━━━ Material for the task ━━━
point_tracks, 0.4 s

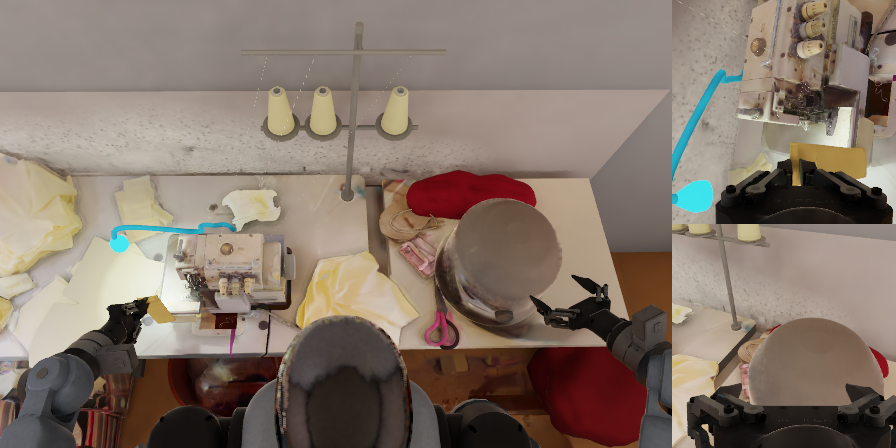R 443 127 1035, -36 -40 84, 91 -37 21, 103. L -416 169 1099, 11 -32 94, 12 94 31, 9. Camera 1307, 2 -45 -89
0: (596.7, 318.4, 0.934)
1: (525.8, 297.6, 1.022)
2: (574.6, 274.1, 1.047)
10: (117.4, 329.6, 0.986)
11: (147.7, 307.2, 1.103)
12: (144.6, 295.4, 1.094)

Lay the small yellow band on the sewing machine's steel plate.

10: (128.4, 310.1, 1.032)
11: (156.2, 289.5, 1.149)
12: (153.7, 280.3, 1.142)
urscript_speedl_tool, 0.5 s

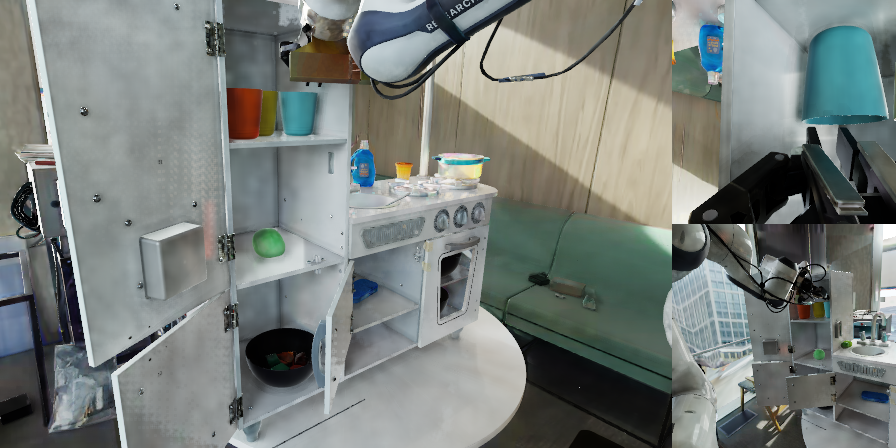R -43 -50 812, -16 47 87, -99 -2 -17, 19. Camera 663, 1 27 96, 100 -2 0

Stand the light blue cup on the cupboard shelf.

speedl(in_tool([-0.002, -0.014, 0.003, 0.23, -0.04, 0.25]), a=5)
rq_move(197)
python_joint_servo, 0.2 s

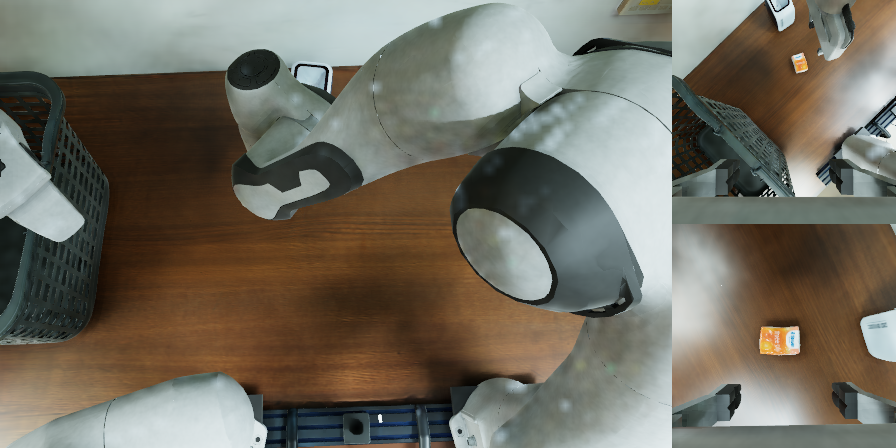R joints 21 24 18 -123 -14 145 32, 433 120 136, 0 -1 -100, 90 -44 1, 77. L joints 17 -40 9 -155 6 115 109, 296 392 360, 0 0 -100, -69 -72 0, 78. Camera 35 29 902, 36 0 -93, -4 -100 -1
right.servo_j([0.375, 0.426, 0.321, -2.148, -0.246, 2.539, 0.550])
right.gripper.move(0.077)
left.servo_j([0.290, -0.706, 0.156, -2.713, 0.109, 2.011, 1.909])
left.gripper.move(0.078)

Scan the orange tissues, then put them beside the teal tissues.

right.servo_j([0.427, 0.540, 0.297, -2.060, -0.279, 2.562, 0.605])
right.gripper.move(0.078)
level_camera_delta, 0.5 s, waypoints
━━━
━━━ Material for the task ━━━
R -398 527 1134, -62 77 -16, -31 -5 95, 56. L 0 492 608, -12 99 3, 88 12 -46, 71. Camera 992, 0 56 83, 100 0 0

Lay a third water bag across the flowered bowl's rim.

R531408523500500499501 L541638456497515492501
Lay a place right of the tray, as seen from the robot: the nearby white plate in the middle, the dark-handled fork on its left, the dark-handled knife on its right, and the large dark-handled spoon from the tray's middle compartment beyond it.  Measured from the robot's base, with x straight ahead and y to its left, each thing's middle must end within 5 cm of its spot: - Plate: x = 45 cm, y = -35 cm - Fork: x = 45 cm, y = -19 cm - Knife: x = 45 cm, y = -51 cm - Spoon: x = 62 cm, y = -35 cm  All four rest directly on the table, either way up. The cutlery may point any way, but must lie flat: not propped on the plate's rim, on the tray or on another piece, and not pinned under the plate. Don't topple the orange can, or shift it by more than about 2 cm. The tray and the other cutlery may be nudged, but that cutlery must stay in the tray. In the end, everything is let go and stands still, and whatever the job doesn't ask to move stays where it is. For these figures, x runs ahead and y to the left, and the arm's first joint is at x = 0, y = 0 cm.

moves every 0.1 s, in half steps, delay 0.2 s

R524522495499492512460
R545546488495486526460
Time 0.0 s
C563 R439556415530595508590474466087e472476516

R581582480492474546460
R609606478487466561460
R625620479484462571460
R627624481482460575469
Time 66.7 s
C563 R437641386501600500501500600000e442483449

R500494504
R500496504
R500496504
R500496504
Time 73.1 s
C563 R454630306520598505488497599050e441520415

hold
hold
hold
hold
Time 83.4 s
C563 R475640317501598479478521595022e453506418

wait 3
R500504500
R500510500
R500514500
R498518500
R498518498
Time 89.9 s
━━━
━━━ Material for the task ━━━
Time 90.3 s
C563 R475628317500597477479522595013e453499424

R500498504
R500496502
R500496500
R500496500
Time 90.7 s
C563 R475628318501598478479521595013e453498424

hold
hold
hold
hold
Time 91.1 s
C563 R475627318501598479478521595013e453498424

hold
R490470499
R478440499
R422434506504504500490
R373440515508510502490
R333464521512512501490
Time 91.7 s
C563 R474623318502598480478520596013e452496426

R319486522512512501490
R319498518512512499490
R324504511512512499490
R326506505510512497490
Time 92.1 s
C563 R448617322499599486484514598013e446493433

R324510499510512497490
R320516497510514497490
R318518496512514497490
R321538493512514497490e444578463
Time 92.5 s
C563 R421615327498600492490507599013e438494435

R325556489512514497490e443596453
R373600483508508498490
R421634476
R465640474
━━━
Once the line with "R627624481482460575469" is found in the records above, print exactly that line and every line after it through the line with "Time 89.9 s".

R627624481482460575469
Time 66.7 s
C563 R437641386501600500501500600000e442483449

R500494504
R500496504
R500496504
R500496504
Time 73.1 s
C563 R454630306520598505488497599050e441520415

hold
hold
hold
hold
Time 83.4 s
C563 R475640317501598479478521595022e453506418

wait 3
R500504500
R500510500
R500514500
R498518500
R498518498
Time 89.9 s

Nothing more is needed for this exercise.